Thanks, I apologize I posted the wrong data file. I’ve fixed it now: https://www.dropbox.com/s/csw3lt4isybb734/linreg.zip?dl=0

When I try running the model on my home computer, it seems to finish but I also get this warning that doesn’t show up on my work machine:

Informational Message: The current Metropolis proposal is about to be rejected because of the following issue:
Exception thrown at line 12: normal_log: Scale parameter is 0, but must be > 0!
If this warning occurs sporadically, such as for highly constrained variable types like covariance matrices, then the sampler is fine,
but if this warning occurs often then your model may be either severely ill-conditioned or misspecified.

I’m using

$ python --version
Python 2.7.13

and

>>> pystan.__version__
'2.14.0.0'

So the problem seems to be specific to my work machine perhaps.

As @ahartikainen points out, you are probably going to need some prior information to control your regression with three data points and three parameters.

Sorry @Bob_Carpenter, I think I’m misunderstanding something. The example.tsv file has 2,000 data points (rows) right? Here’s a description of what the data looks before I try to fit the model:

In [1]: import pandas as pd

In [2]: data = pd.read_table('example.tsv', index_col=0)

In [3]: data.ix[data.sex == 1, 'p1'] += 1

In [4]: data['p1'] += 2

In [5]: data['p1'].describe()
Out[5]: 
count    2000.000000
mean        2.739000
std         1.076905
min        -1.509304
25%         1.974494
50%         2.776316
75%         3.470591
max         5.873075
Name: p1, dtype: float64

I tried adding interval constraints but still generally see at least one chain fail to finish.

data {
  int<lower=0> N;
  vector[N] p1;
  vector[N] sex;
}
parameters {
  real<lower=-5, upper=5>alpha;
  real<lower=-5, upper=5> beta; 
  real<lower=0> sigma;
}
model {
  p1 ~ normal(alpha + beta * sex, sigma);
}

This sounds like it may be a problem with some aspect of PyStan.

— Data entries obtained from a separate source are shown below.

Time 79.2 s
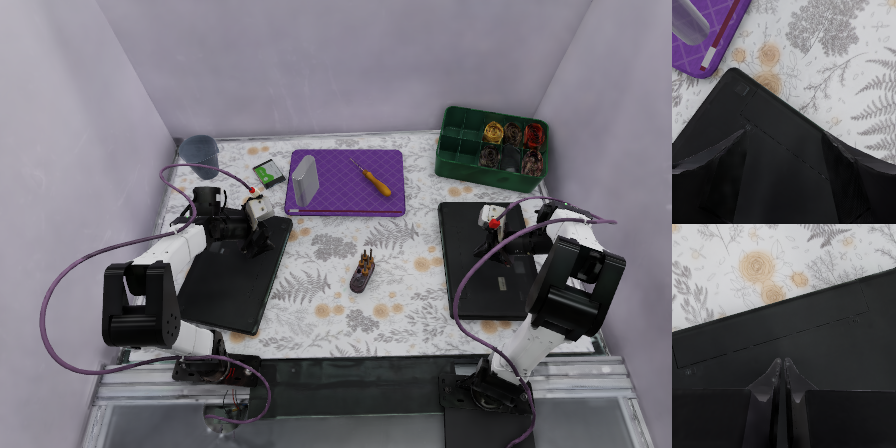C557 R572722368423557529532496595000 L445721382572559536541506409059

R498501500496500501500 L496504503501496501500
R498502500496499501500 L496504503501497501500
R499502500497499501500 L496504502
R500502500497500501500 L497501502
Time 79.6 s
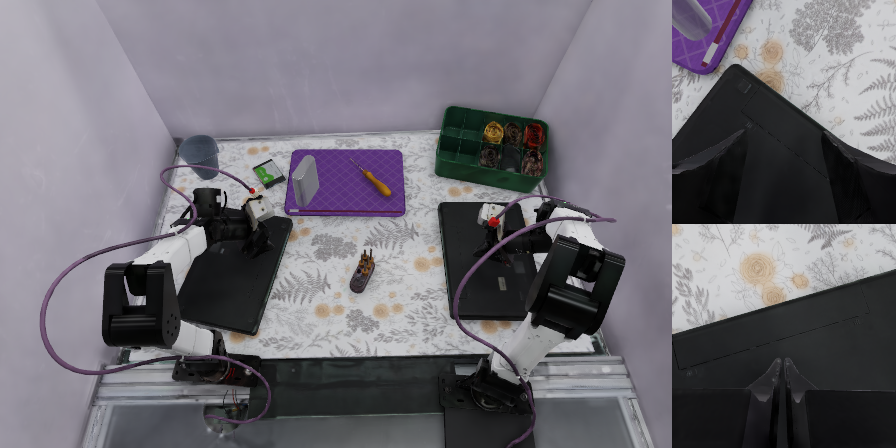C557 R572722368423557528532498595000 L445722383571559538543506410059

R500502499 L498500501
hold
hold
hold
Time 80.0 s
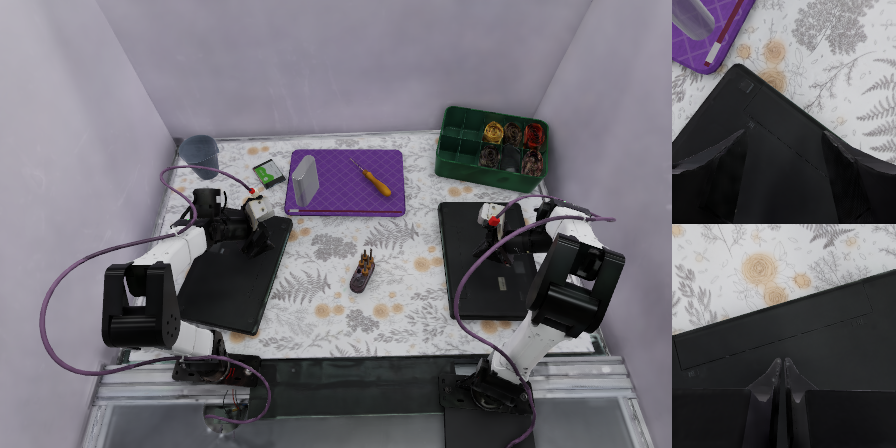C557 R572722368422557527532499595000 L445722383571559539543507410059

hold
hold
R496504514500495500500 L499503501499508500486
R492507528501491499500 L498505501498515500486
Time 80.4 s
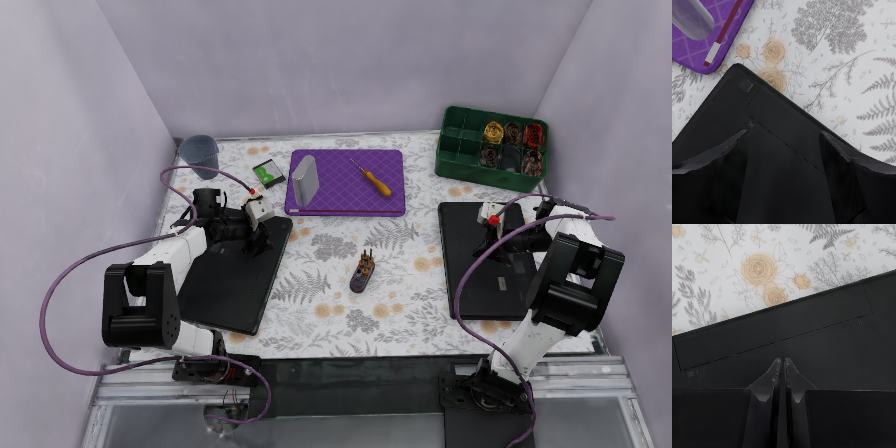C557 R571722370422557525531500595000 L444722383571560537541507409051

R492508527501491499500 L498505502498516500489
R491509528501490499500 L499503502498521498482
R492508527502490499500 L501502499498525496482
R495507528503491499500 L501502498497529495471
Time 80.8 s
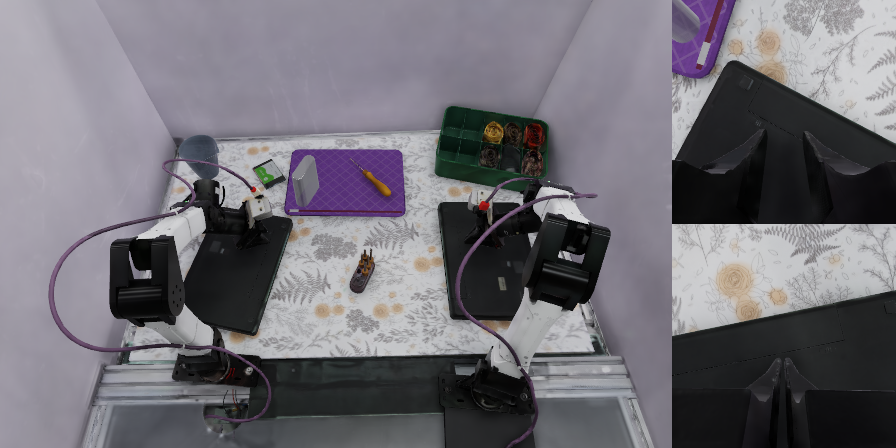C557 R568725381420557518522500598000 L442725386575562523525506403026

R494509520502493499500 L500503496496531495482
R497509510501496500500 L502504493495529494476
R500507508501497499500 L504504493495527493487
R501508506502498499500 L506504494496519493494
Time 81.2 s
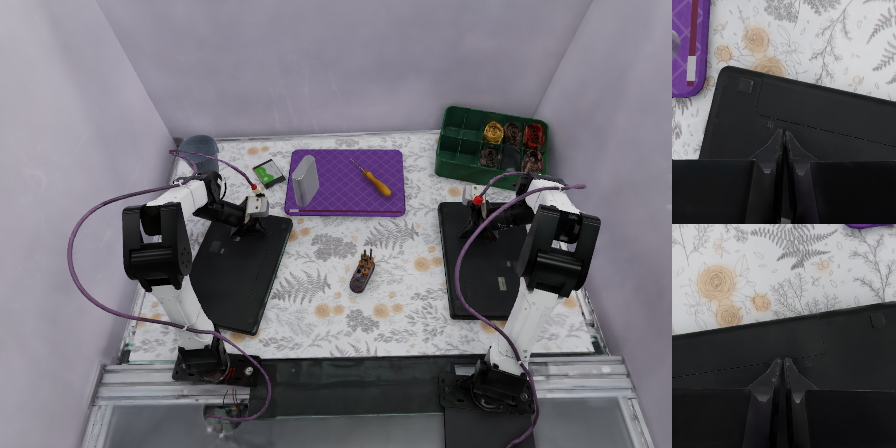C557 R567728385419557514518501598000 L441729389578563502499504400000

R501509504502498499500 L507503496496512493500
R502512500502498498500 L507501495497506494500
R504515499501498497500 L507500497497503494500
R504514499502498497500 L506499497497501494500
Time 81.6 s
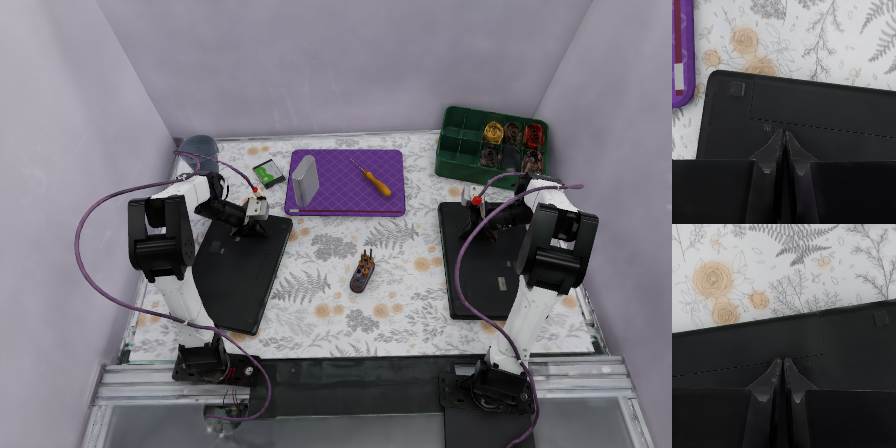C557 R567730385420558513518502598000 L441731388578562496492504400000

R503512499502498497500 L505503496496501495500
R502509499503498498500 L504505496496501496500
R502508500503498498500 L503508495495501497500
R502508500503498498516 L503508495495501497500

This shouldn’t be a problem for Stan, as you can see by the 0.5 second run times. I’m guessing there’s something wrong with your installation, memory, or something else. You may need to start another thread with “PyStan” in the title or open an issue on the PyStan issue tracker to get the PyStan developers’ attention.

P.S. We fit models like this all the time, even ones with improper priors like you’ve provided, though we’d recommend only bounding sigma below at zero and putting proper priors on all the parameters.

Thanks @Bob_Carpenter, I agree that this looks like a pystan error. I’ll open a pystan thread to investigate. Thanks for the help.